У Брюллова в двойном изображении матери с ребенком происходило обратное действие. Великая мать в ипостаси старухи как будто отпускала повзрослевшее дитя, чтобы потом, умерев или заснув, вернуться к ипостаси юной девы, лишив обратившегося в младенца сына шансов выжить. В этом лишении шансов на выживание обнаруживалась своя логика: в обычной ситуации дева могла быть только бездетна, бездетностью подтверждалась ее безгрешность. Обладание ребенком для девы возможно только через союз с божественным отцом. Однако и наличие божественного отца не гарантирует ребенка от смерти, а только откладывает ее на неопределенный срок. При этом потерявший мать ребенок может найти ее уже взрослым.
Таков инцестуальный мотив историй про спящую красавицу, включая миф об
Ребенком я разрывался между младенцем, оставшимся у тела матери, которое вот-вот раздавят повозки с поклажей, и юношей, которого мать уговаривала не тащить ее за собой из гибнущего города. Наверное, спасительным выбором для юноши было бы подхватить младенца. Однако и это спасение было иллюзией. Отождествившись со своим младенческим Я, юноша обнаруживал бы не недостающее звено из прошлого и/ или будущего, а изначально мертвую мать. Обратной стороной всего этого могло стать понимание, что живой мать является только тогда, когда ее любовь к сыну неотличима от плача по нему или как минимум от постоянной готовности его оплакать. К тому же в выжившем младенце угадывался не столько сам юноша, в состоянии, к которому он вернется на фоне умершей матери, а исчезнувший отец.

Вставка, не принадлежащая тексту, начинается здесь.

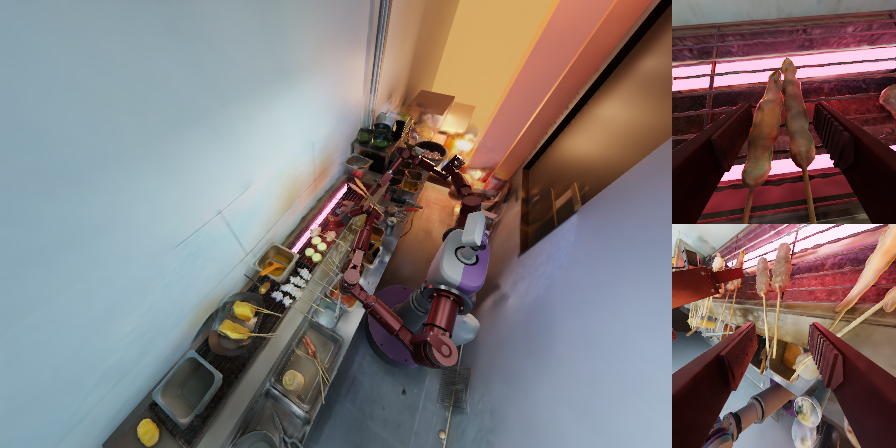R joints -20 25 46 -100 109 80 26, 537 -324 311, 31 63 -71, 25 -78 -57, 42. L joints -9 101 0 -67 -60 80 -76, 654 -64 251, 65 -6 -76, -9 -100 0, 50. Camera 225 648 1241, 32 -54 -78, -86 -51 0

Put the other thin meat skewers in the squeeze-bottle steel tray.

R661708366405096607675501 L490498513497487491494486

Применительно к младенцу нельзя до конца быть уверенным, ты это или твой отец, только что еще вернувшийся в виде бывшего зародыша. Рассмотрение этой коллизии изнутри мифологического контекста ровным счетом ничего не меняет. Божественный отец также неотличим от божественного сына, как обычный отец неотличим от своего сына в младенчестве.
Вполне возможно, тайна божественности именно в этом отождествлении, в невозможности превратить сына и отца в отдельные величины, рассмотреть их вне целостности участия в акте трансляции души. Способ рождения при этом отходит на задний план, оказывается малозначительным эпизодом. Параллельно в досужую схоластику превращаются споры о привилегиях рождения через семя или альтернативные семени субстраты вроде света (хотя сравнение семени с огненными существами, петухом, змеем, драконом в древних космогониях показывает, что семя в мифопоэтике предстает чем-то вроде приобретшего плоть луча).
Раздваиваясь между образами юноши и младенца, я примеривал эту ситуацию к себе, хотя мать была молода, вокруг нас было полно родни и небо не собиралось падать на землю. Возможно, это было переживание родовой травмы, окрашенной в кровавые тона «гибели Помпеи», возможно, Брюллов зашифровал в сюжете что-то, имеющее отношение к закату орант, богородиц, и я ощущал этот закат как личную трагедию.